When those convenience functions are removed and models must work from low-level primitives (tier S4), performance collapses across all 12 models. Compilation rates — the share of generated code that even runs without errors — drop sharply for weaker and open-source models at low abstraction levels. The models must correctly combine dozens of interdependent code steps where one function call previously sufficed.
CaP-Bench tests tasks ranging from simple cube lifting to bimanual coordination across three simulation environments: RoboSuite, LIBERO-PRO, and BEHAVIOR. The benchmark includes 8 tiers covering both single-turn (S1–S4) and multi-turn (M1–M4) interaction, allowing evaluation of whether models can recover from failure with feedback.
Who’s Affected
The findings most directly affect robotics companies and hardware manufacturers building on the assumption that general-purpose language models can serve as drop-in robot controllers.
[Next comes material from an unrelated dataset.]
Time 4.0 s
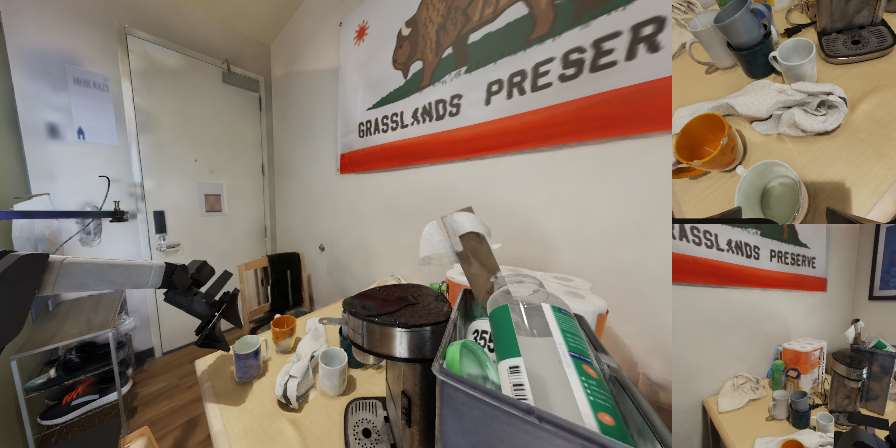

That assumption requires human engineers to maintain abstraction libraries — a dependency the CaP-X results make explicit rather than implicit.
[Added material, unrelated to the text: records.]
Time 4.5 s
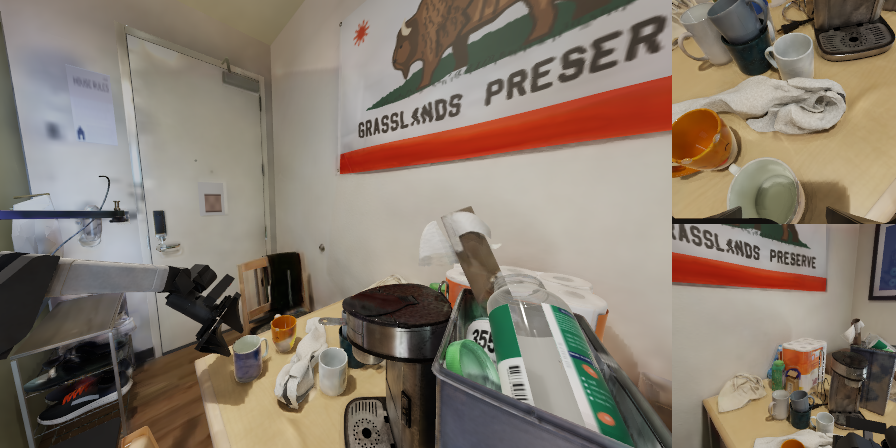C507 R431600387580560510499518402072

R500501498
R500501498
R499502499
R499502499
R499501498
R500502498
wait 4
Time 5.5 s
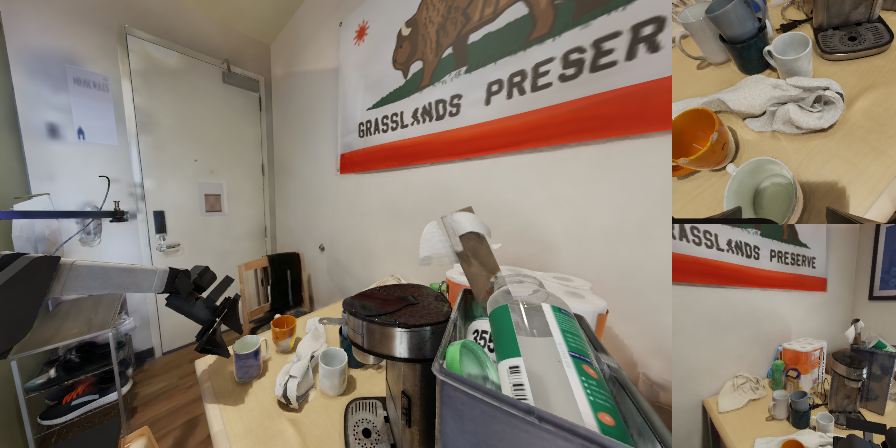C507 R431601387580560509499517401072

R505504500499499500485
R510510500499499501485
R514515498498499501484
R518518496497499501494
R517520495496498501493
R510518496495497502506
Enterprise automation deployments that have marketed “AI-controlled” robotic systems face a more specific question: what layer of human-designed scaffolding sits beneath the model, and who maintains it when task requirements change? The CaP-X results show that scaffold quality, not model capability alone, determines whether a robot completes a task.
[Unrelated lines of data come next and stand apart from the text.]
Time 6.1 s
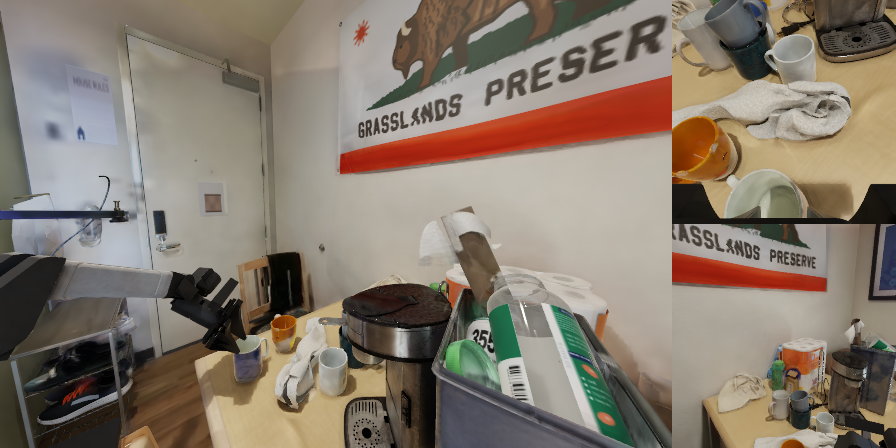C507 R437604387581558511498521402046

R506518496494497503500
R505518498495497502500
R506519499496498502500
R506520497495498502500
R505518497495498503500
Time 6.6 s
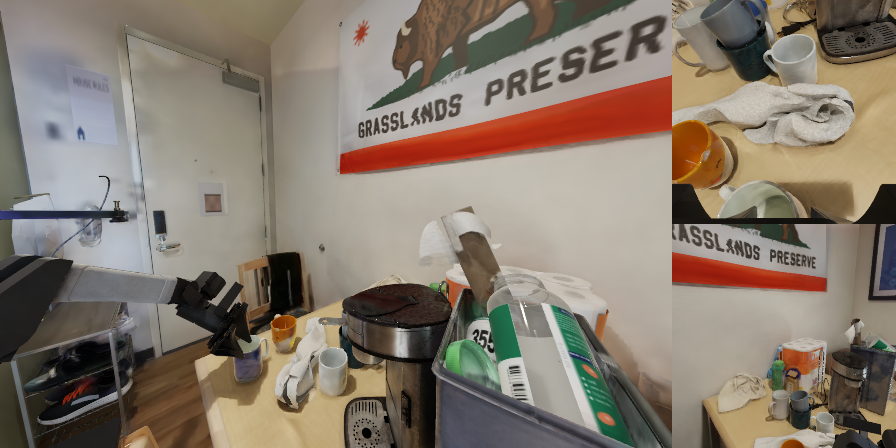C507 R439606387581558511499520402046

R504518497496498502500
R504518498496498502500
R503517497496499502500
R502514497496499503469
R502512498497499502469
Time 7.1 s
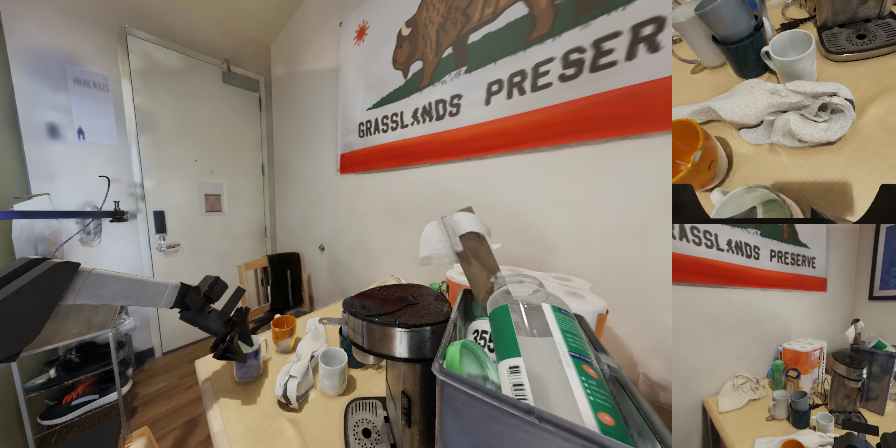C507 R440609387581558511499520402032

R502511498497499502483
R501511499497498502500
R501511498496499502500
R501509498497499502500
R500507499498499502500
AI model developers face a benchmarking accountability problem. CaP-Bench is reproducible, open-source, and tied to physical outcomes rather than text scores. Claims about model capability in physical domains can now be tested against a standard the field did not previously have.
What’s Next
The researchers propose two paths toward closing the performance gap. The first is agentic scaffolding at inference time: their CaP-Agent0 system generates nine solution candidates in parallel from varying models and temperatures, uses a Visual Differencing Module to generate text status reports after each execution step, and builds an automatically accumulated function library from successful runs. CaP-Agent0 matches or exceeds human-written code on four of seven tested tasks without any task-specific training.
The second path is reinforcement learning. CaP-RL trains coding agents using physics simulation as a reward signal — the robot either completes the task or it doesn’t. A Qwen2.5-Coder-7B model trained this way improved from 20% to 72% average success in simulation after 50 training iterations. On a real Franka Emika robot, the same model reached 84% success on cube lifting and 76% on cube stacking without additional fine-tuning, because the model optimizes through programmatic interfaces rather than visual observations — minimizing the gap between simulated and real environments.
The full CaP-X framework — including CaP-Gym, CaP-Bench, CaP-Agent0, and CaP-RL — is available at github.com/capgym/cap-x under an MIT license. The paper is published at arxiv.org/abs/2603.22435. The benchmark is designed for ongoing community use, and the authors intend CaP-Bench to serve as a standard evaluation for physical AI coding agents as the field develops. Teams evaluating robotic AI deployments can run the benchmark against their own model stack to identify where abstraction dependencies actually sit.